クラップやサラミス、キリシマなどの地球連邦軍の従来の戦艦とは大きく異なる、昭和時代の日本の戦艦に似た外見をしており、波動エンジンの搭載により、これまでの地球連邦軍の戦艦をはるかに凌駕する出力と耐久性などを発揮している。
特徴的なのは艦首に搭載されている波動砲で、ガミラスの浮遊大陸を一撃で崩壊させるほどの破壊力を秘めており、その恐ろしさから、沖田によりやむを得ない状況を除いて基本的には自主封印されている。
また、艦内には万能工作機をはじめとした工場の設備もあり、弾薬やヤマトのパーツだけでなく、データさえあればありとあらゆるパーツを作ることが可能となっている。
ただし、資材の原材料については敵基地や敵艦、敵機動兵器のスクラップを回収する形で確保する必要がある。

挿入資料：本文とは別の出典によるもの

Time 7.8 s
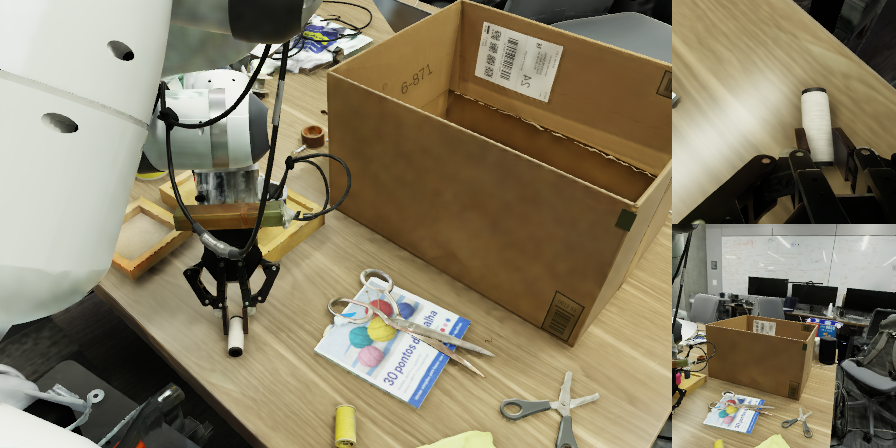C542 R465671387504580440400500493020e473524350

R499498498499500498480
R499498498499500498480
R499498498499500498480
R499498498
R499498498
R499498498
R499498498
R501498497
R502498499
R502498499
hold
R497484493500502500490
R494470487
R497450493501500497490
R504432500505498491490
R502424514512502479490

ちなみに、ヤマトの食料はOMCSという供給システムによって賄われているものの、動物性たんぱく質の供給については知らないほうがいい方法が使われており、それを知っている兵士はOMCS製の肉や魚を口にすることを拒否する人もあり、そういう面々はカロリーブロック、もしくは地球連邦軍特製のまずいレーションを口にすることが多く、そうした兵士の味覚が地球帰還前に破たんするか否かの賭けが始めってしまう始末(真田に関しては破たんするが優勢となっている)。